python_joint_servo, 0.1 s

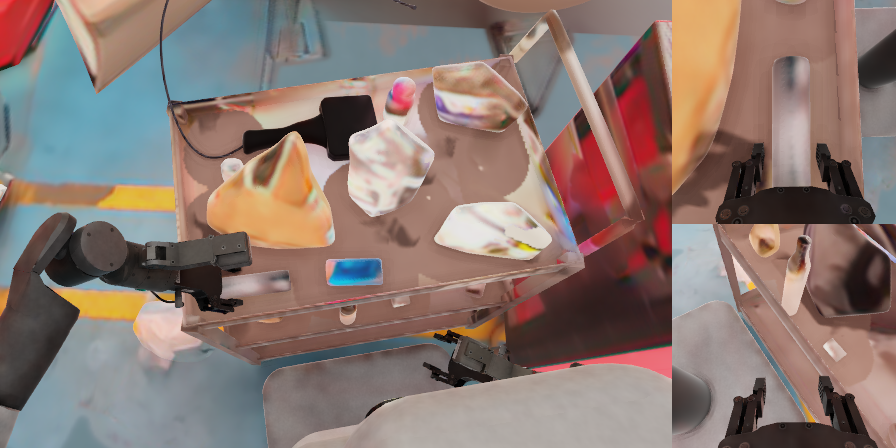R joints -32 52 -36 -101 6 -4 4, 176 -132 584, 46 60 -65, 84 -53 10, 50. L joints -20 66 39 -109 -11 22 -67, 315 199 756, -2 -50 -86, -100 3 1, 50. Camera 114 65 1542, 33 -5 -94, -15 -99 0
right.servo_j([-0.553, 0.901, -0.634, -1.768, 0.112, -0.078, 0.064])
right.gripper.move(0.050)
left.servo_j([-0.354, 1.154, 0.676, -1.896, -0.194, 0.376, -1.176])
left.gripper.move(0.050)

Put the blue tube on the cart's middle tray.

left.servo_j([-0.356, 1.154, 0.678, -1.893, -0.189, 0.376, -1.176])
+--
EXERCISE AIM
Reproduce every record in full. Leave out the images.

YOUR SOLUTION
python_joint_servo, 0.1 s

R joints -32 52 -36 -101 6 -4 4, 176 -132 584, 46 60 -65, 84 -53 10, 50. L joints -20 66 39 -109 -11 22 -67, 315 199 756, -2 -50 -86, -100 3 1, 50. Camera 114 65 1542, 33 -5 -94, -15 -99 0
right.servo_j([-0.553, 0.901, -0.634, -1.768, 0.112, -0.078, 0.064])
right.gripper.move(0.050)
left.servo_j([-0.354, 1.154, 0.676, -1.896, -0.194, 0.376, -1.176])
left.gripper.move(0.050)

Put the blue tube on the cart's middle tray.

left.servo_j([-0.356, 1.154, 0.678, -1.893, -0.189, 0.376, -1.176])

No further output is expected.